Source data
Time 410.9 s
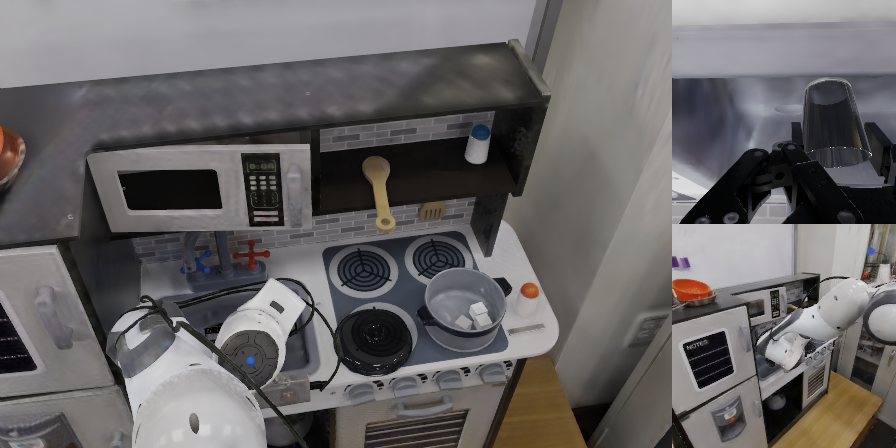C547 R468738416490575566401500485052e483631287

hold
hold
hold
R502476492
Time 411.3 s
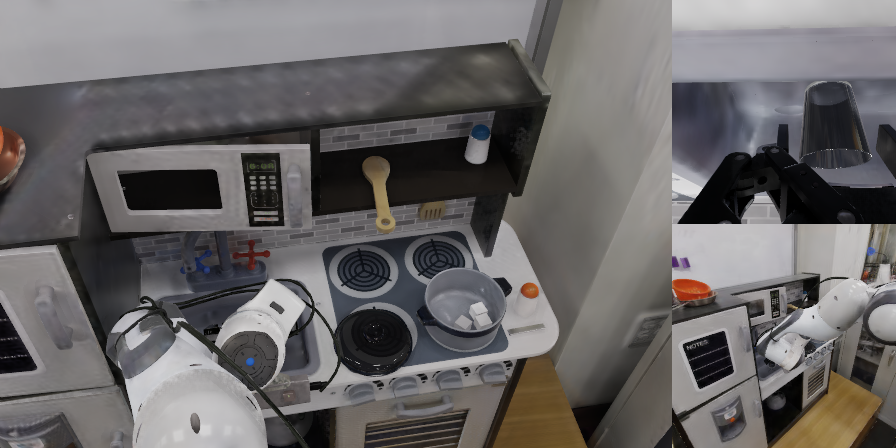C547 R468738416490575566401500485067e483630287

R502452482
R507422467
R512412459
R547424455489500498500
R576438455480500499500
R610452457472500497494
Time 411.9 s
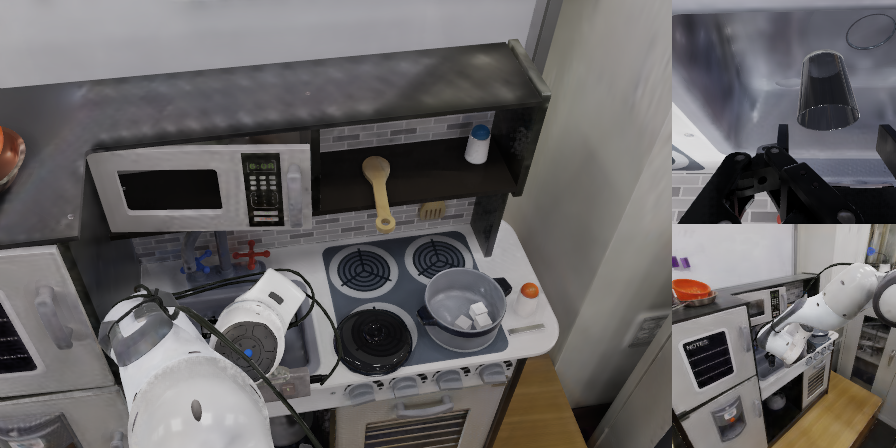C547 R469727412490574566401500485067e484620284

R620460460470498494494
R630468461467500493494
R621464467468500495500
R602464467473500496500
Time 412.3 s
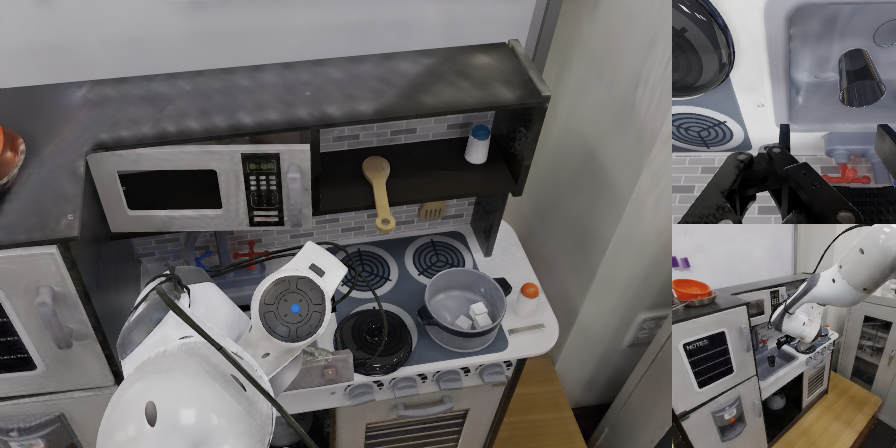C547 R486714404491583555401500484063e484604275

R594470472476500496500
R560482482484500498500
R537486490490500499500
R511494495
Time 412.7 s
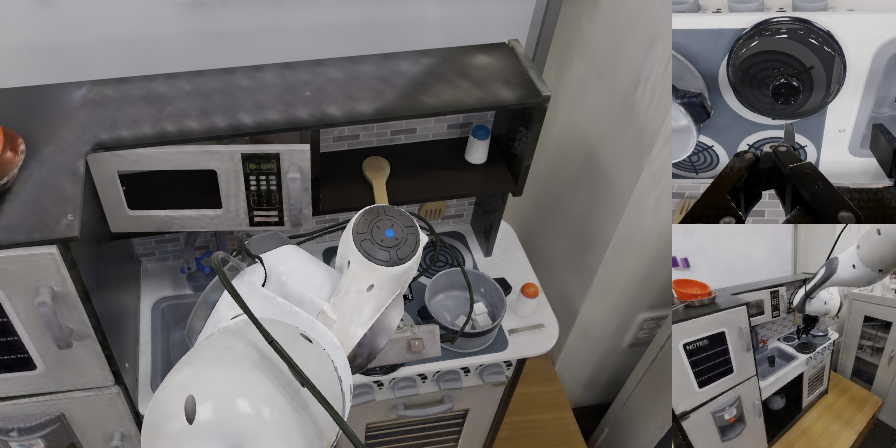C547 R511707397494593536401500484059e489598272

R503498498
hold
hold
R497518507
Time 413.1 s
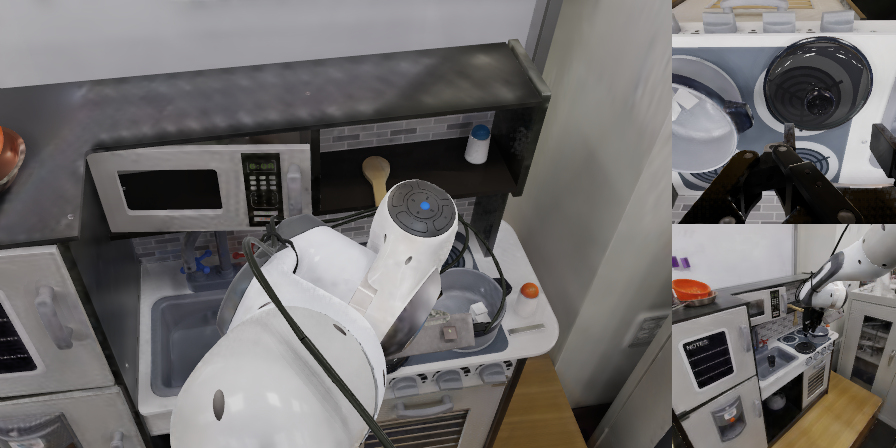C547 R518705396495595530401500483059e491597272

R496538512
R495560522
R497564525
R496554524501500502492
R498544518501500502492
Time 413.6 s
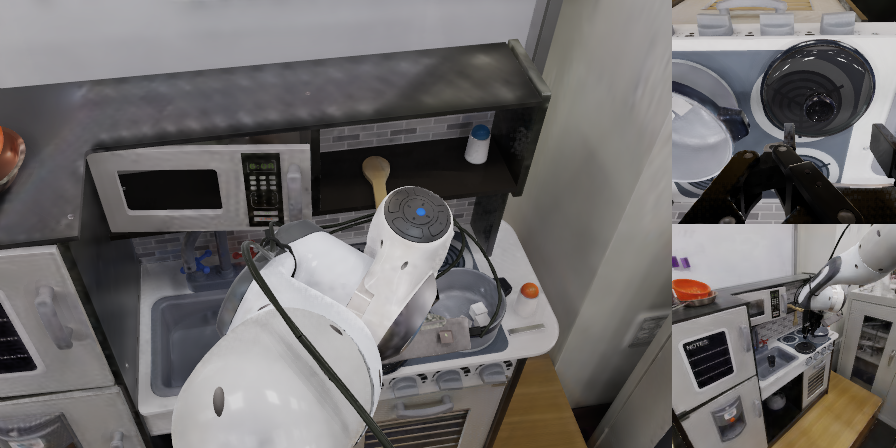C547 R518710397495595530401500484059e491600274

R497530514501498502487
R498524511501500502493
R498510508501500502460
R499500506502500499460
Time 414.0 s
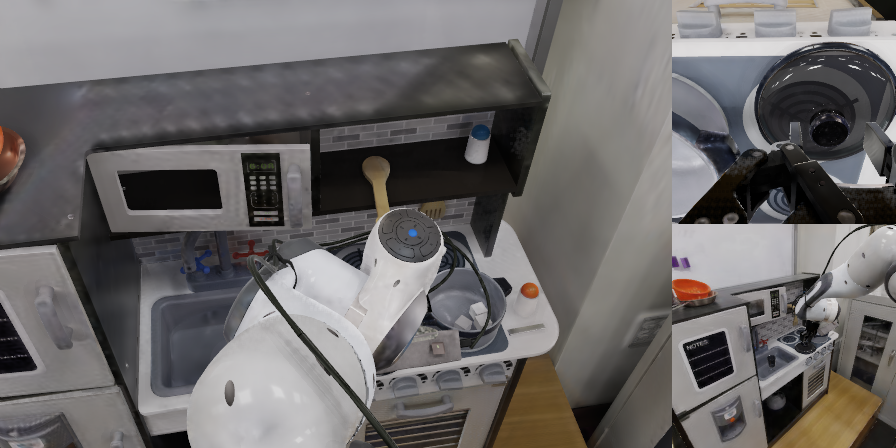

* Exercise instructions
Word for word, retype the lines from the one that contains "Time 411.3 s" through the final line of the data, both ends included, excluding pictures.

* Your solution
Time 411.3 s
C547 R468738416490575566401500485067e483630287

R502452482
R507422467
R512412459
R547424455489500498500
R576438455480500499500
R610452457472500497494
Time 411.9 s
C547 R469727412490574566401500485067e484620284

R620460460470498494494
R630468461467500493494
R621464467468500495500
R602464467473500496500
Time 412.3 s
C547 R486714404491583555401500484063e484604275

R594470472476500496500
R560482482484500498500
R537486490490500499500
R511494495
Time 412.7 s
C547 R511707397494593536401500484059e489598272

R503498498
hold
hold
R497518507
Time 413.1 s
C547 R518705396495595530401500483059e491597272

R496538512
R495560522
R497564525
R496554524501500502492
R498544518501500502492
Time 413.6 s
C547 R518710397495595530401500484059e491600274

R497530514501498502487
R498524511501500502493
R498510508501500502460
R499500506502500499460
Time 414.0 s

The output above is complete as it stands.